Sundance 2012 Review: FOR A GOOD TIME, CALL...

ReviewMovie Sundance by Ben Pearson

 

For A Good Time, Call... has a great premise: two girls who hate each other have to move into a New York apartment together to stay afloat, and they eventually open a phone sex line to make money. It's compelling, vulgar, and heartwarming - a strange combination for a movie, but one that works very well here.

Lauren (Lauren Miller) is an uptight conservative chick who gets dumped by her mega-douche boyfriend (James Wolk), so she's stuck in New York with no place to live. Katie (Ari Graynor) is a free spirit, and one of her many jobs is a phone sex operator. In a flashback, we find that these two met on a fateful night in college that ended with spilled urine in a moving vehicle and one person stranded in a bad neighborhood. Needless to say, they aren't the best of friends. But their mutual friend, Jesse (Justin Long), sees the only solution to both their problems and hooks them up as roommates. When Lauren discovers Katie's means of extra income, she combines her business sense with Katie's, ahem, talents, and the two form a partnership that helps them overcome their checkered past.

Ari Graynor joins Elizabeth Olsen, Lizzy Caplan, and Mark Webber in the club of people with multiple films at this year's festival: she plays a lead in For A Good Time, Call... and a small "best friend" part in Celeste & Jesse Forever. (Webber has a small part here.) This film gives her the meatier role and she delivers, hitting all the right notes in both the comedy and drama required. Sundance seems to be the place where people are dubbed "rising stars," and since I think she has true screen presence, I'll go ahead and attach that label to Graynor. Lauren Miller, who co-wrote this movie, doesn't quite light up the screen the way her co-star does, but she's got an undeniable charm and her fresh-faced innocence is a perfect fit for her character. Justin Long does an impression of his friend Vince Vaughn with a gay twist, which - for me anyway - was amusing and entertaining. And on a personal note, it was great to see James Wolk, star of the ill-fated TV series Lone Star, working again since I was a big fan of the show.

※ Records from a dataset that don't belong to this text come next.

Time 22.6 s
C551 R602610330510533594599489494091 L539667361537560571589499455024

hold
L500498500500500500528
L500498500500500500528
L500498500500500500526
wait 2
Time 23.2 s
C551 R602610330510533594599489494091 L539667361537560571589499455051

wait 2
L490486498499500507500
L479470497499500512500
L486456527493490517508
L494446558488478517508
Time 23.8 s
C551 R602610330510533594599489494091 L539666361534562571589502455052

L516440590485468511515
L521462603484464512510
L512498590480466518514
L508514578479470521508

The movie deals a lot with themes of friendship and stepping out of your personal boundaries, and there's a ton of comedy interspersed along the way. Most of it is extremely vulgar - after all, they do run a phone sex line, but there's a realism to the dialogue that makes it all feel sincere, and the characters are all so honest and genuine that it's easy to excuse nitpicks here and there. I don't want to ruin anything for you, but there are some really funny sequences featuring cameos by some very recognizable actors, so keep an eye out for those. I dug this movie, and since it just got picked up by Focus Features, this one should be easy to see in the coming months. It's not one of my favorites of the festival, but it's a nice little comedy that accomplishes all its goals, including the most important one - making the audience laugh.